Residuos de ACR «limpios» frente a «sucios»: calidad para pienso y reciclaje
El ACR «limpio» y el «sucio» son problemas de alimentación distintos
Dos lotes pueden venderse ambos como chatarra de radiadores de aluminio y cobre y, aun así, comportarse de forma muy diferente en una planta de reciclaje. Uno puede consistir en bobinas de climatización recortadas con poco más que aletas de aluminio alrededor de tubos de cobre. La otra puede llegar con placas finales de acero, piezas de plástico, goma, accesorios de latón, polvo y algunas secciones que aún contienen líquido. Denominar ambas cargas “ACR” oculta el aspecto más importante para el proceso: lo que está adherido al metal recuperable.

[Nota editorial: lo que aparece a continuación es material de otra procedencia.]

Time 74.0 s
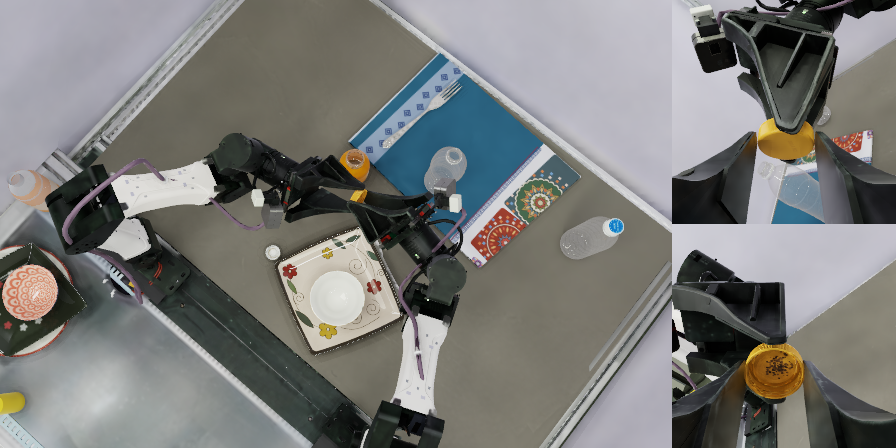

Esa diferencia afecta a algo más que al precio en el desguace. La calidad del material de entrada modifica la cantidad de preparación manual necesaria, la carga magnética, la cantidad de material ligero no metálico, la cantidad de finos generados durante la trituración y, en última instancia, la calidad de las fracciones ricas en cobre y en aluminio. Para un Línea de reciclaje de radiadores de cobre y aluminio, por lo tanto, la cuestión de lo «limpio» frente a lo «sucio» es una cuestión relacionada con el equipamiento y el funcionamiento, y no solo un término comercial. “Los términos ”limpio“ y ”sucio» se refieren a la cantidad de material extraño adherido, pero el umbral exacto que exige el comprador puede variar.
Lo que los compradores suelen entender por «ACR limpio»
En el comercio habitual de chatarra, el ACR limpio es una fracción preparada de intercambiadores de calor de cobre y aluminio. El valor se concentra en los tubos de cobre y las aletas de aluminio, por lo que cualquier elemento que añada peso sin aportar un valor comparable en metales no ferrosos tiende a reducir la calidad. Mid City Scrap, por ejemplo, describe los radiadores limpios de aluminio y cobre como material al que se le han retirado los soportes de acero, de modo que la unidad restante está compuesta esencialmente por aletas de aluminio y tubos de cobre. Hostetter’s Salvage aplica una norma más amplia para los radiadores: deben retirarse el acero y el plástico, incluidos los depósitos laterales de plástico. Estos ejemplos apuntan en la misma dirección, pero también muestran por qué una empresa de reciclaje debe solicitar las especificaciones exactas de recepción del comprador antes de instalar una estación de limpieza. No utilizaríamos “limpio” como sinónimo de químicamente puro. Un fardo de ACR limpio puede seguir conteniendo soldadura, oxidación superficial, polvo o materiales normales de fabricación. La cuestión importante es si el material restante se ajusta al grado que el comprador pretende adquirir.
¿Qué hace que el ACR se clasifique como de baja calidad?
El ACR “sucio” suele significar que el núcleo de cobre y aluminio todavía contiene material que el comprador posterior no desea en ese grado. Las placas de extremo de acero son el ejemplo más evidente. Los depósitos y protectores de plástico son habituales en los radiadores de automóviles. También pueden estar presentes mangueras de goma, espuma, cableado, válvulas y accesorios, dependiendo del origen de la chatarra. El término «sucio» también puede referirse a la contaminación física, más allá de los componentes adheridos. Las bobinas viejas procedentes de trabajos de demolición pueden contener polvo, barro, aislante o escombros de construcción. Los radiadores de automóvil pueden contener residuos aceitosos. Un lote almacenado al aire libre puede estar húmedo. No todas estas condiciones requieren la misma respuesta, por lo que una simple etiqueta de «limpio/sucio» no es suficiente para la selección del equipo.
Contaminación
Qué cambia
Respuesta típica del proceso
Extremos, abrazaderas y soportes de acero
Aumenta la carga de hierro y añade peso no deseado
Eliminación manual cuando sea posible y, a continuación, separación magnética tras la trituración.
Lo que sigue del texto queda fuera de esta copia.